Intervention de Thierry Cozic

Réunion du 16 novembre 2020 à 16h00
Loi de finances rectificative pour 2020 — Discussion générale

Photo de Thierry CozicThierry Cozic :

Monsieur le président, monsieur le ministre, mes chers collègues, nous voilà réunis une quatrième fois pour ce dernier projet de loi de finances rectificative.

Ce projet de loi, monsieur le ministre, répond de manière trop parcellaire aux attentes de notre pays. Or, à traiter la situation de manière parcellaire, la loi en devient partiale, c’est-à-dire qu’elle fait des gagnants et des perdants. Comme à l’accoutumée, en « Macronie », ce sont souvent les mêmes que l’on retrouve « derniers de cordée ».

Les grands perdants de cette loi, ce sont d’abord les commerces de petite et moyenne taille.
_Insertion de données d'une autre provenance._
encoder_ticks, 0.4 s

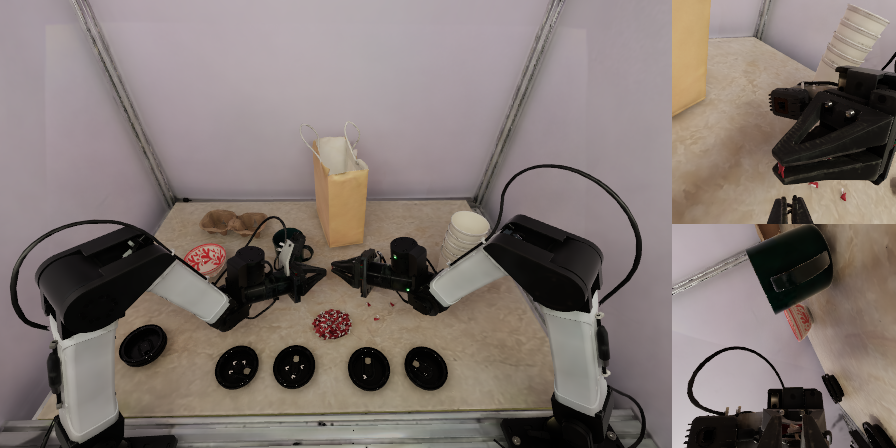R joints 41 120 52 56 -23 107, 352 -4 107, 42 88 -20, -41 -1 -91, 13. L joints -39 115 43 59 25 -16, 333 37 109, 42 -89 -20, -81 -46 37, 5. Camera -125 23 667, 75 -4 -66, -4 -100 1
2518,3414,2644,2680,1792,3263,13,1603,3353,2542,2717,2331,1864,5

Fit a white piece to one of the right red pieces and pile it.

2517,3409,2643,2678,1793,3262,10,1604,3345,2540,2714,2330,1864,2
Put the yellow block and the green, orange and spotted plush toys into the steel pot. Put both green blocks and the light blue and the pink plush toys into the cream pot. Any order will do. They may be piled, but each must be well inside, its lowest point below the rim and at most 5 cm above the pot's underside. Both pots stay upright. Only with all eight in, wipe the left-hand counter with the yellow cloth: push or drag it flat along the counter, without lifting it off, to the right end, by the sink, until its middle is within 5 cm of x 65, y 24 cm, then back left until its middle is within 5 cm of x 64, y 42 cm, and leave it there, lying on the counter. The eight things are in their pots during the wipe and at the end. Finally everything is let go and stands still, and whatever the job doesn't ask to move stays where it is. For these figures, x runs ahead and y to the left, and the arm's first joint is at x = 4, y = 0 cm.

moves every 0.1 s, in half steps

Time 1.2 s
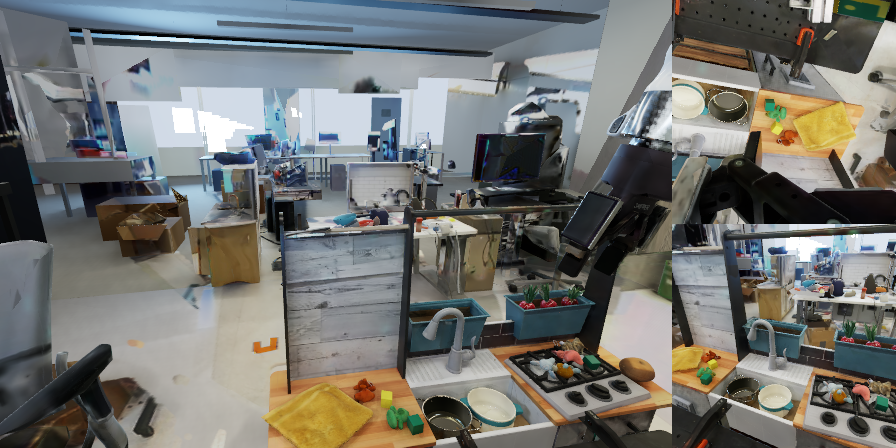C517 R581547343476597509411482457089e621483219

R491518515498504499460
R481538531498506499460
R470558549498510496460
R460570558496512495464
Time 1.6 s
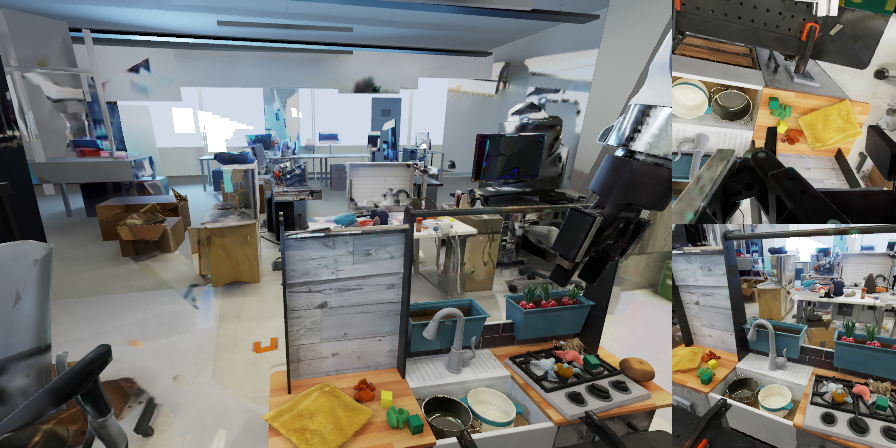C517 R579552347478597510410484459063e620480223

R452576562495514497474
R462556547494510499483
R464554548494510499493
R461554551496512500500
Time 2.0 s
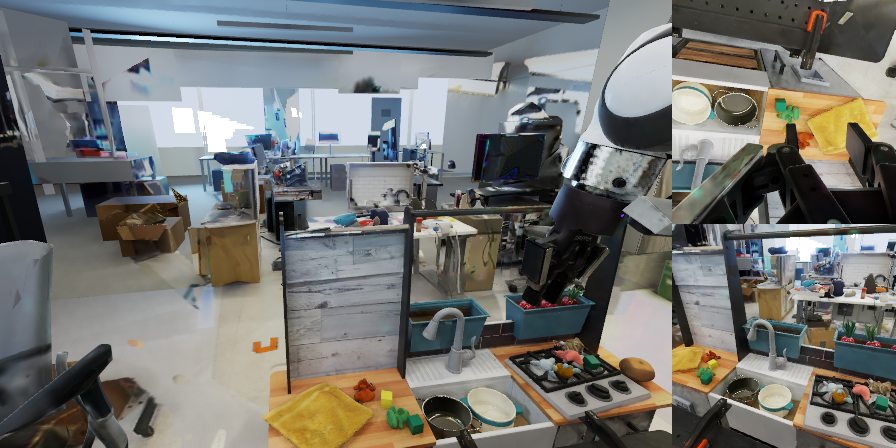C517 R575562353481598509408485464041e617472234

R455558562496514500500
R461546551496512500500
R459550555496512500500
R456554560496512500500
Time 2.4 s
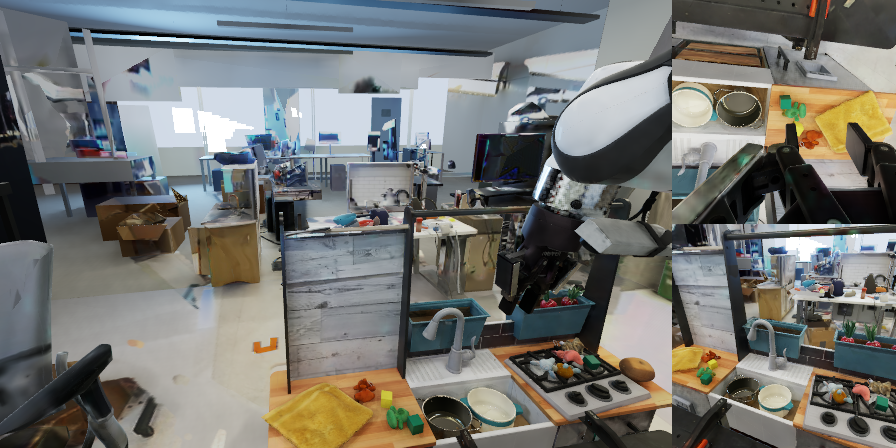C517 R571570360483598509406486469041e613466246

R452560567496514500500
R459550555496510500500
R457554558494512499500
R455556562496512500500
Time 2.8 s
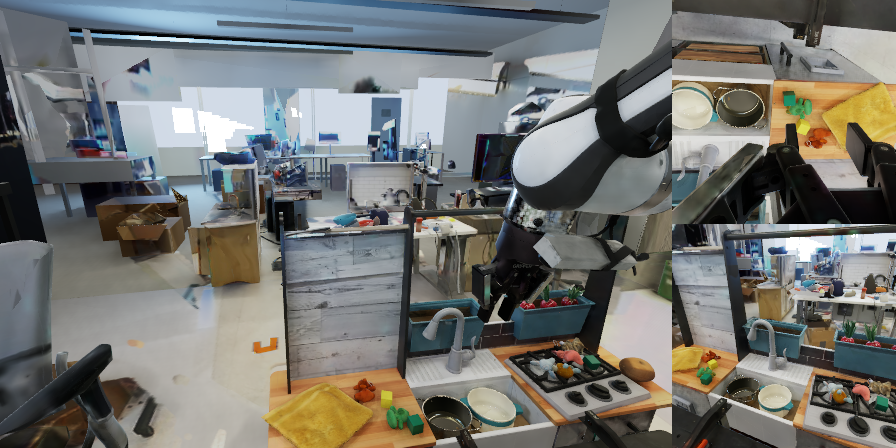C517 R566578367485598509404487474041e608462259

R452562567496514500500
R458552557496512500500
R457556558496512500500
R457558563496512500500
Bien que nous ne contestions pas la nécessité d’agir en responsabilité, afin d’endiguer la crise sanitaire, nous nous interrogeons sur l’équité de vos décisions.

Les grandes surfaces sont grandes ouvertes, et elles captent toute la clientèle dans un espace clos et concentré. Les petits et moyens commerces sont fermés. Pourtant, ils sont en mesure d’assurer de manière responsable un protocole sanitaire strict, tout en poursuivant leur activité. Le choix a été de sacrifier les petits au profit des gros.

Or les gros, ce sont non pas seulement les grandes surfaces, mais aussi les géants du e-commerce ; je ne vous apprends rien.

Alors que le pays était à l’arrêt entre mars et avril derniers, le commerce en ligne a généré 44, 5 milliards d’euros sur les six premiers mois de l’année 2020, soit une hausse de 13 % par rapport au premier semestre de l’année 2019. Au total, près de 50 % de la population française a consulté des sites de vente en ligne sur la même période.

Alors que vous connaissez ces données, comment ne voyez-vous pas le danger qui se profile pour nos petits commerçants à l’approche de Noël ? Ils sont directement ou indirectement touchés par cette concurrence déloyale.

Je pense par exemple aux producteurs de fleurs de notre pays, qui ont vu toutes leurs perspectives économiques s’effondrer après la fermeture des fleuristes. C’est pourquoi j’espère que vous émettrez un avis favorable sur notre amendement visant à créer un fonds de soutien de 10 millions d’euros pour ces producteurs, qui ont été oubliés dans ce texte.

Surtout, j’espère que vous accorderez une place plus importante à l’accompagnement financier de nos petits commerçants, qui assurent à eux seuls la vitalité de nos territoires et perpétuent un savoir-faire français.

Ces commerçants ne sont malheureusement pas les seuls oubliés de ce texte. En ces temps de pandémie, où le maître mot est « restez chez vous, sauvez des vies », il semble indispensable de garantir un « chez-soi » au plus grand nombre et, particulièrement, aux plus vulnérables.

Je ne doute pas que vous partagiez ce constat. Pourtant, vous proposez, à l’article 1er, une réduction de 52 millions d’euros du budget d’Action Logement. Alors que 4 millions de personnes vivent dans des conditions d’habitat inacceptables et que les expulsions nécessitant l’emploi de la force publique ont été multipliées par près de trois depuis 2019, il apparaît primordial de protéger les plus précaires.

Avec l’article 1er, vous semblez emprunter un tout autre chemin. Aussi, nous espérons que vous adopterez l’amendement que nous proposons, afin de supprimer cet article anachronique.

Si cela vous semble irréaliste, gardez en mémoire que tous les voyants sont au rouge. J’en veux pour preuve le rapport du Secours catholique paru la semaine dernière, qui prévoit une hausse significative des défauts de paiement en matière locative et l’apparition de 10 millions de pauvres dans notre pays. Ce constat devrait nous amener collectivement à redéfinir les priorités de ce plan d’aide.

En effet, grands absents de votre plan de relance, les plus précaires paient un lourd tribut dans cette crise. Je ne peux m’empêcher de faire le parallèle avec ce qui avait été décidé lors de la crise financière de 2008 : à l’époque, les mesures de solidarité correspondaient à 8, 3 % du plan de relance, tandis qu’elles ne représentent plus que 0, 8 % du plan actuel.

Finalement, le vieux monde était plus soucieux des plus précaires que le nouveau, et ce n’est pas le 1, 1 milliard d’euros de primes pour les personnes en difficulté, qui figure dans ce quatrième projet de loi de finances rectificative, qui me convaincra du contraire.

En conclusion, je précise que ce texte traduit votre philosophie habituelle : un soutien massif et aveugle aux grosses entités, un service minimum pour les petits et moyens de ce pays, et une aide dérisoire pour les plus précaires.

Dans ces conditions nous ne pourrons pas voter ce texte en l’état.